Throughout the rest of 2024, TCO will start-up additional PBF compressors and convert the remaining metering stations from high pressure to low pressure in the oil gathering system. The last phase of TCO’s Tengiz expansion project is pacing for completion in the first half of 2025, allowing the company to increase Tengiz crude oil production by 12 mtpa—equivalent to 260,000 barrels per day.


“This is a significant step towards completion of the Future Growth Project,” said Clay Neff, President of Chevron International Exploration and Production. “It is also important progress for the modernization of the existing base business at Tengiz and demonstrates TCO’s commitment to manage operations safely and reliably, while maximizing the ultimate recovery of resources critical to global energy security.”

Chevron also signed an agreement in October 2023 with Hess Corp. to acquire the entirety of Hess’ outstanding shares in an all-stock transaction valued at $53 billion. Chevron will absorb Hess’ Starbroek block in Guyana—an oil asset with positive cash margins and low carbon intensity that’s expected to deliver production growth past 2030. In addition, Hess’ Bakken assets will join Chevron’s DJ and Permian basin operations as a facet of the company’s U.S. shale portfolio.

“This strategic combination brings together two companies to create an integrated energy company,” said John Hess, CEO of Hess Corporation. “I believe our strategic combination creates a company that is stronger in every respect, with the leadership, asset portfolio and financial resources to lead us through the energy transition and deliver shareholder value for years to come.”

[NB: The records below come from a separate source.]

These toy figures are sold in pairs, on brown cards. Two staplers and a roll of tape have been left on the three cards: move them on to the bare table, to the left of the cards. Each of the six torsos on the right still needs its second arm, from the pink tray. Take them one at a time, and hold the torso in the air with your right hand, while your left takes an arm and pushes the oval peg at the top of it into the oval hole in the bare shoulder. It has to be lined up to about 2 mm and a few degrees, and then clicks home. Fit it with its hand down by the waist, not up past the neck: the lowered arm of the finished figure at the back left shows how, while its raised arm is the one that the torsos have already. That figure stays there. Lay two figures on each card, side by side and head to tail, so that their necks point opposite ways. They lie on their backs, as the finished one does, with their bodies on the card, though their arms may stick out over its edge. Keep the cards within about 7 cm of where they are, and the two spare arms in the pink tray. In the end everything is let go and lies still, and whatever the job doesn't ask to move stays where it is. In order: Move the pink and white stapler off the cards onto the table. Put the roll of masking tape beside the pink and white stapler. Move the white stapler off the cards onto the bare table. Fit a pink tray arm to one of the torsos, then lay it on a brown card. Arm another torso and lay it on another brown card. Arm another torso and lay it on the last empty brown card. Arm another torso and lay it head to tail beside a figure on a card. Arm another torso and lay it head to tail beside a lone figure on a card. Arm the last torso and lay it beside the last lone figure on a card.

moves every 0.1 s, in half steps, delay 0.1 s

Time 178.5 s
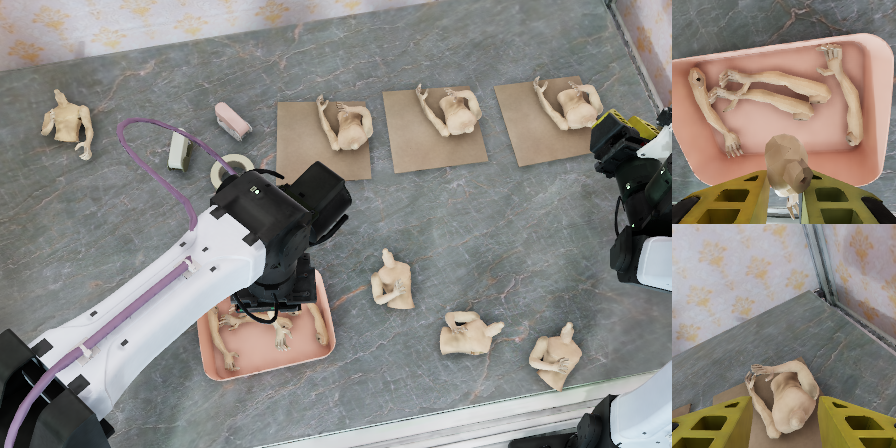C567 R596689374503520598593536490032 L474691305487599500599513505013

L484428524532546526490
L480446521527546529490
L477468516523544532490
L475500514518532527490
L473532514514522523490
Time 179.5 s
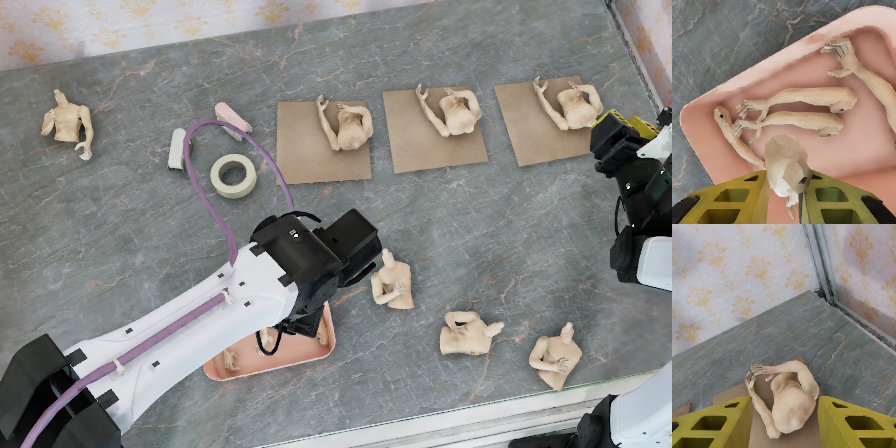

The acquisition of Hess provides Chevron with Guyana, Bakken, and Gulf of Mexico assets and associated cash flow. In Guyana, Chevron takes 30% ownership of more than 11 billion barrels of oil equivalent with an upside for potential exploration. The Bakken assets add 465,000 net acres of long-duration inventory supported by the Hess midstream infrastructure. Hess’ Southeast Asia natural gas business acquired cash flow, too.

The New Energies division at Chevron completed another acquisition in the hydrogen market in September of last year. The company closed a transaction with Haddington Ventures to completely acquire Magnum Development, absorbing the company’s majority interest in ACES Delta, LLC. ACES Delta is a joint venture between Mitsubishi Power Americas and Magnum Development to build and operate the Advanced Clean Energy Storage (ACES) project in Delta, UT—a plan to use electrolysis to convert renewable energy into hydrogen and use solution-mined salt caverns to store the energy.